As economic power concentrates and executive power swells, the workings of globalism and government become yet more incomprehensible to ordinary citizens. This sense of disempowerment and estrangement further abets the arsonists of truth who traffic in rage and paranoia to mesmerize the credulous.
Witness Trump. His monomaniacal presidency centered on creating a community of the impotent and angry whose sense of belonging derives from unquestioning belief in “Trump” as symbolic strongman. This allergy to reason is what makes Trumpism so intractable: It is not about ideas, but mass psychology.
Trump promises to restore an Edenic white America in which his followers are uplifted by the mere existence of an authoritarian leader who voices their psychic cravings. In this lotusland of the mind, stagecraft displaces governance—Trump’s every false pronouncement creates a new reality, and his every desire is theirs. Sharing his contempt for democracy, they never notice his disdain for them.

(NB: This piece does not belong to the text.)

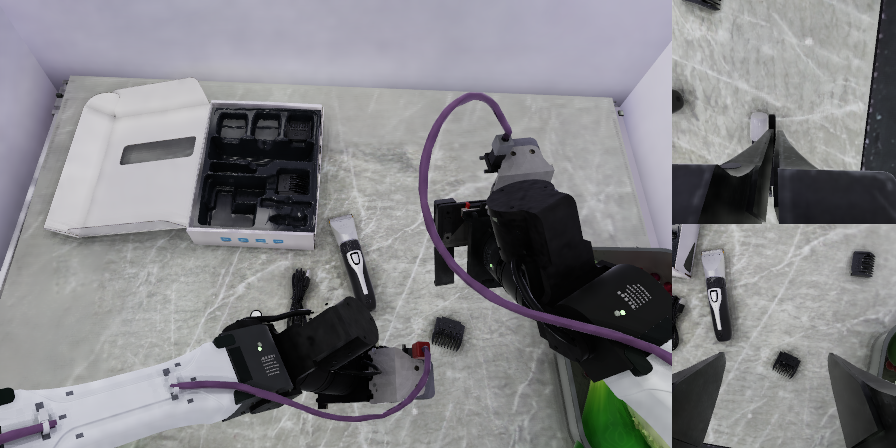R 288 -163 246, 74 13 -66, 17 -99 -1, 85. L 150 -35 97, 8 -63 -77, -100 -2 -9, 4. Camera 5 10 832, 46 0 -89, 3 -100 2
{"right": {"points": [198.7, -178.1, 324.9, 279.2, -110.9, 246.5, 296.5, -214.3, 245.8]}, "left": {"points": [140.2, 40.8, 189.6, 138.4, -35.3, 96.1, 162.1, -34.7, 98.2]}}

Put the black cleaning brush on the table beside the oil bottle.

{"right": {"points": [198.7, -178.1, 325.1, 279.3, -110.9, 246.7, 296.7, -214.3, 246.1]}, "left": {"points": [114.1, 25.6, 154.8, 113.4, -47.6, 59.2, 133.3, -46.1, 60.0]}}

Little wonder that the party which created them both now cowers before Trump’s Visigoths. Well before Trump seized it, the GOP was addicted to minoritarian-authoritarianism—relying on the Electoral College, gerrymandering, voter suppression, and the donor class to frustrate popular democracy—while arousing its base with cultural warfare, white identity politics, anti-government nihilism, bogus economics, and nonexistent voter fraud practiced by minorities.

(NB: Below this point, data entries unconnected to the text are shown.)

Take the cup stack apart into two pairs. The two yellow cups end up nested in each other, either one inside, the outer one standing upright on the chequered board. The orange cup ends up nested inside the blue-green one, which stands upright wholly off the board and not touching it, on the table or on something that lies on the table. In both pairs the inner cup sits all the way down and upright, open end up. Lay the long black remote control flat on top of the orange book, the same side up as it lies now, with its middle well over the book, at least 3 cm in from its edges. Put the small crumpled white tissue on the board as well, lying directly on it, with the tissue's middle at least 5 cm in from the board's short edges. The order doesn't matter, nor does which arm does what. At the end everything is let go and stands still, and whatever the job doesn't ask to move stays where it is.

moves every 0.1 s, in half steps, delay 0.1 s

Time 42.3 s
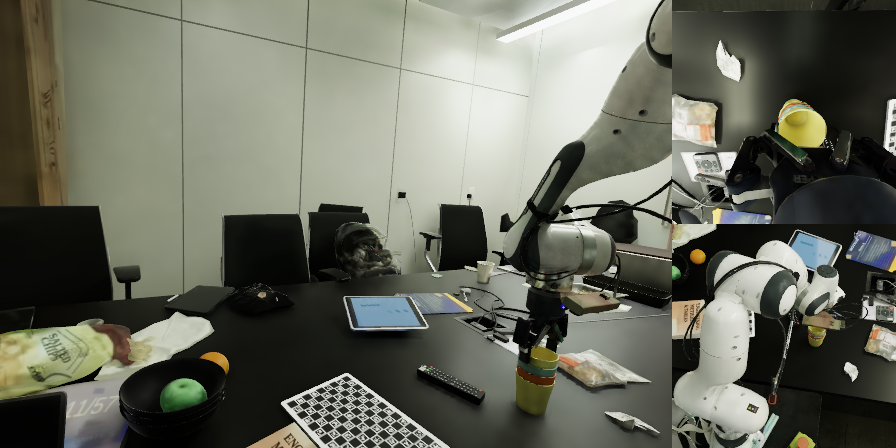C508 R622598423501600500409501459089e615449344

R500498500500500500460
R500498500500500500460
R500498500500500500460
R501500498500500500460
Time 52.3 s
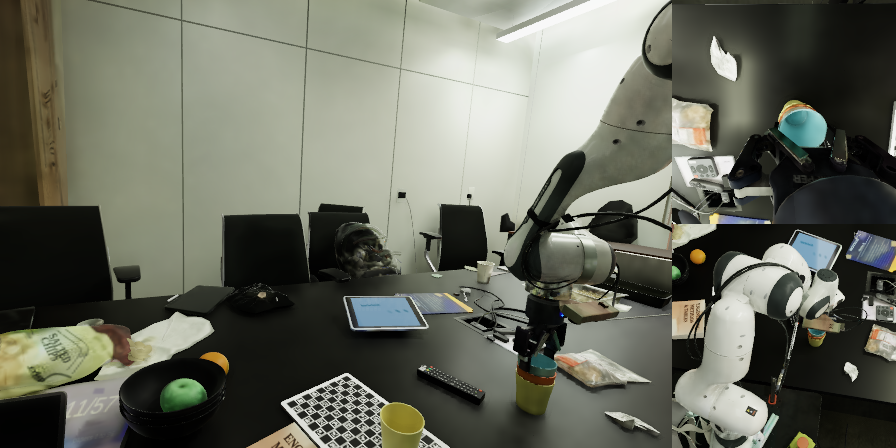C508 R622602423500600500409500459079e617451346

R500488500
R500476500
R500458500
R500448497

There is little indication that the nature of the GOP has been fundamentally changed by what has happened in the last two months—the lost presidential election, the parade of failed lawsuits based on lies, the twin defeats in Georgia. Even the shocking attack on the Capitol seems not to have chastened party professionals: Days later, the Republican National Committee re-elected a craven Trump supporter as chair, and chose a vice chair defined by his closeness to Trump Jr. When Trump called into the meeting, they applauded.

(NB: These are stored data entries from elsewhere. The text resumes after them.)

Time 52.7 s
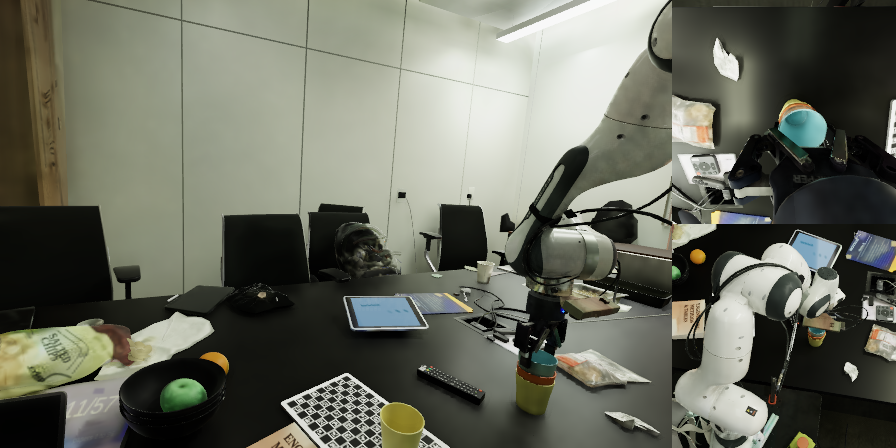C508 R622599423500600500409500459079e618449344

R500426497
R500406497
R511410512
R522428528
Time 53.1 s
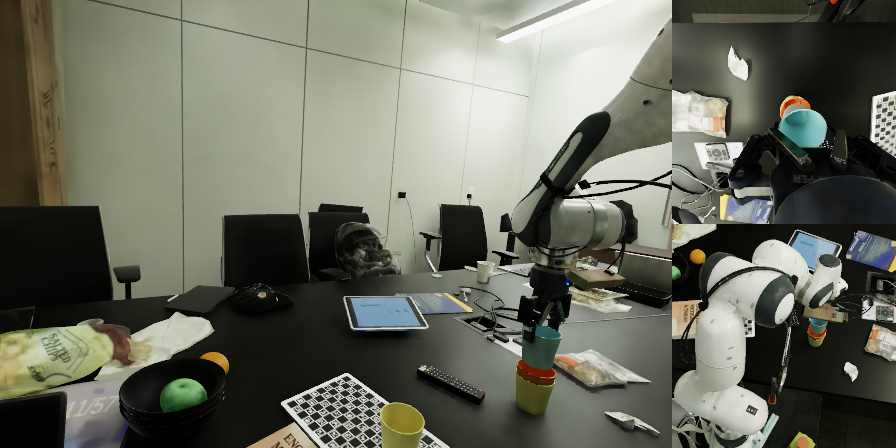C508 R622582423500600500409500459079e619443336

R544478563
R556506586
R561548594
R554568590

Captive to the base, the GOP will propagate Trump’s lies about electoral theft while sharpening the tools of minority rule. Given more tempting circumstances—such as a closer Electoral College vote in 2024—this GOP might well try to steal another election. The Democratic party is all democracy has left.
It therefore falls to Joe Biden to revive a politics of the common good. Defeating the pandemic and reviving our economy are but the prerequisites to restoring a shared sense of opportunity, equity, comity, and confidence in democratic governance as a force for bettering the lives of all.
Then, perhaps, we can begin to restore a shared sense of citizenship wherein more Americans feel welcome to re-engage in the social and political enterprise of improving their communities and their country. One can but hope for a national service program which allows Americans to know each other again, and a renewed civics education which reintroduces our democratic institutions to a citizenry which, all too often, misapprehends them.
Harder yet is to reform those institutions. But we must try. The Electoral College promotes minority rule and electoral chicanery; gerrymandering breeds extremism; our campaign finance system engenders oligarchy.
We cannot do all this anytime soon. But we must start at once, lest the desecration of our Capitol presage far worse.